More information about the Nature Index is available at natureindex.com.

– Ends –

Notes for editors

About the Nature Index metrics

First launched in November 2014, research articles included in the Nature Index are collated from a group of 68 high-quality natural science journals, which were selected by two independent panels of active scientists, chaired by Professor John Morton (University College London) and Dr Yin-Biao Sun (Kings College, London).

Responses from over 2,800 individuals to a large scale survey were used to validate the selections. Springer Nature estimates that these 68 journals account for nearly 30% of total citations to natural science journals.

A rolling 12 month snapshot of data from the Nature Index is openly available under a Creative Commons license at natureindex.com, so that users can analyse scientific research outputs themselves. On the index website, an institution’s output of articles can be viewed across the 12 month period and broken down by broad subject area. International and domestic collaborations are also shown for each institution.

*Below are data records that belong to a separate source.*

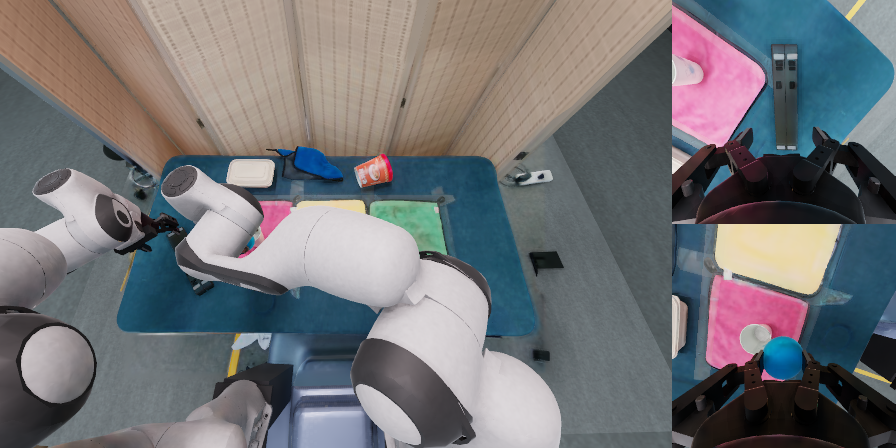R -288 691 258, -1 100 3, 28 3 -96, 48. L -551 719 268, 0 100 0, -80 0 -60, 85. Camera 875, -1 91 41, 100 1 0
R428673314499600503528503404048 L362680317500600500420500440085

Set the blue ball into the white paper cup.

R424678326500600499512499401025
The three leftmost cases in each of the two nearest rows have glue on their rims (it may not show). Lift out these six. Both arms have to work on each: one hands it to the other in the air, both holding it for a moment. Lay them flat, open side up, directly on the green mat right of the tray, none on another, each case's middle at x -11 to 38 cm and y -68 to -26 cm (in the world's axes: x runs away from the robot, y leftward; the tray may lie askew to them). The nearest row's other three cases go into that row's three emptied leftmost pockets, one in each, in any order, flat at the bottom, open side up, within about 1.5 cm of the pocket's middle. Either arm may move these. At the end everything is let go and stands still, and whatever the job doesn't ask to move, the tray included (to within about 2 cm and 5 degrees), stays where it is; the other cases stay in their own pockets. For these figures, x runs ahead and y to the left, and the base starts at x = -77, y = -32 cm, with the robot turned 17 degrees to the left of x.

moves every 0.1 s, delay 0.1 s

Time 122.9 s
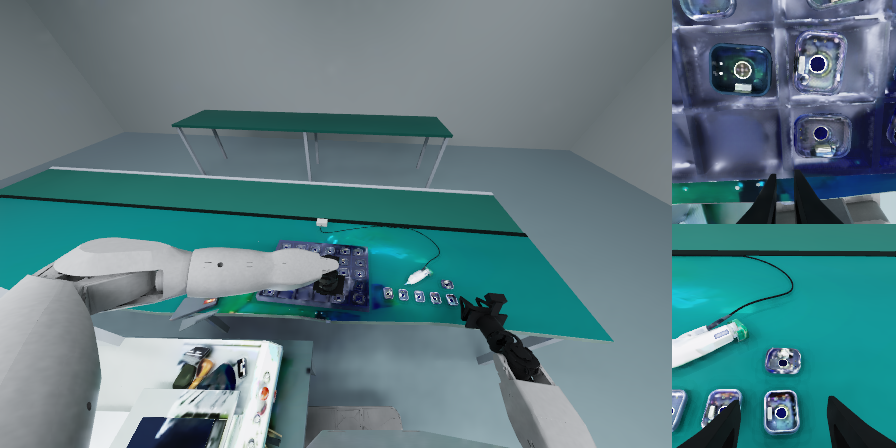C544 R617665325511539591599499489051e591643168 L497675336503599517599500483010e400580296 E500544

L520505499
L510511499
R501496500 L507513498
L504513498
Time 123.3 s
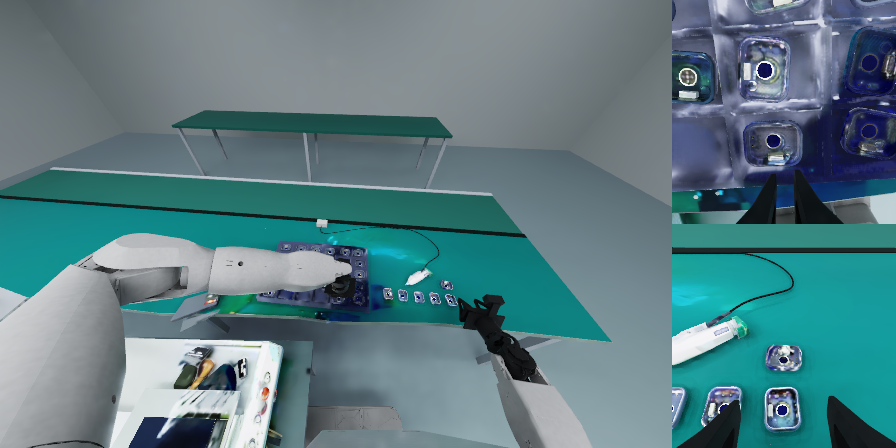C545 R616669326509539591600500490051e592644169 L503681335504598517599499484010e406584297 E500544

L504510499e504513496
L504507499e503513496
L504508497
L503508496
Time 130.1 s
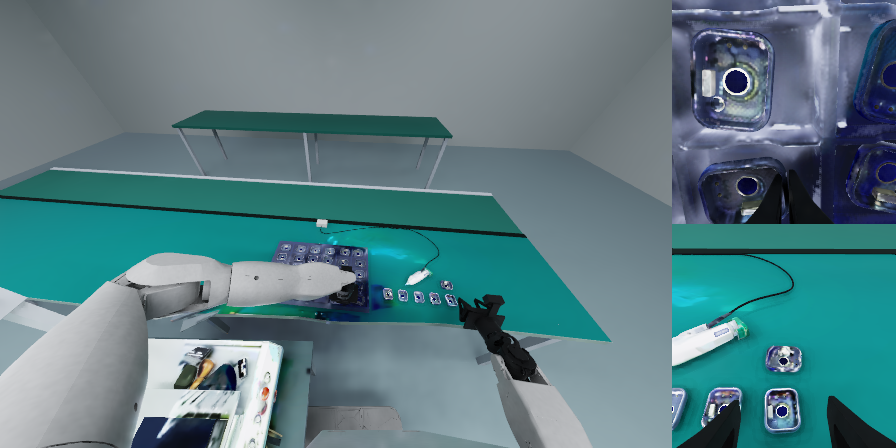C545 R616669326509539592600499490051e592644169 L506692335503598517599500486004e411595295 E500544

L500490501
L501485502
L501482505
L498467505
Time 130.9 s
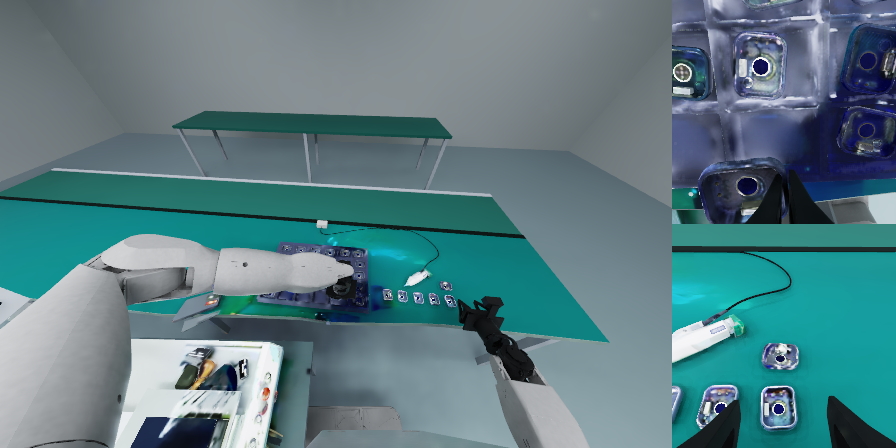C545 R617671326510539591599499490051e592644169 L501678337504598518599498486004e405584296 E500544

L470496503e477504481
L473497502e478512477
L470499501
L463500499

The Nature Index uses three measures to track affiliation data for individuals:

  • Article count (AC) – A country or institution is given an AC of 1 for each article that has at least one author from that country or institution. This is the case whether an article has one or a hundred authors, and it means that the same article can contribute to the AC of multiple countries or institutions.
  • Fractional Count (FC) – FC takes into account the relative contribution of each author to an article. The total FC available per paper is 1, and this is shared between all authors under the assumption that each contributed equally. For instance, a paper with 10 authors means that each author receives an FC of 0.1. For authors who have worked with joint affiliations, the individual FC is then split equally between each affiliation.
  • Weighted Fractional Count (WFC) – applies a weighting to the FC in order to adjust for the overrepresentation of papers from astronomy and astrophysics. The four journals in these disciplines publish about 50% of all papers in international journals in this field — approximately five times the equivalent figures for other fields. Therefore, although the data for astronomy and astrophysics are compiled in exactly the same way as for all other disciplines, articles from these journals are assigned one-fifth the weight of other articles.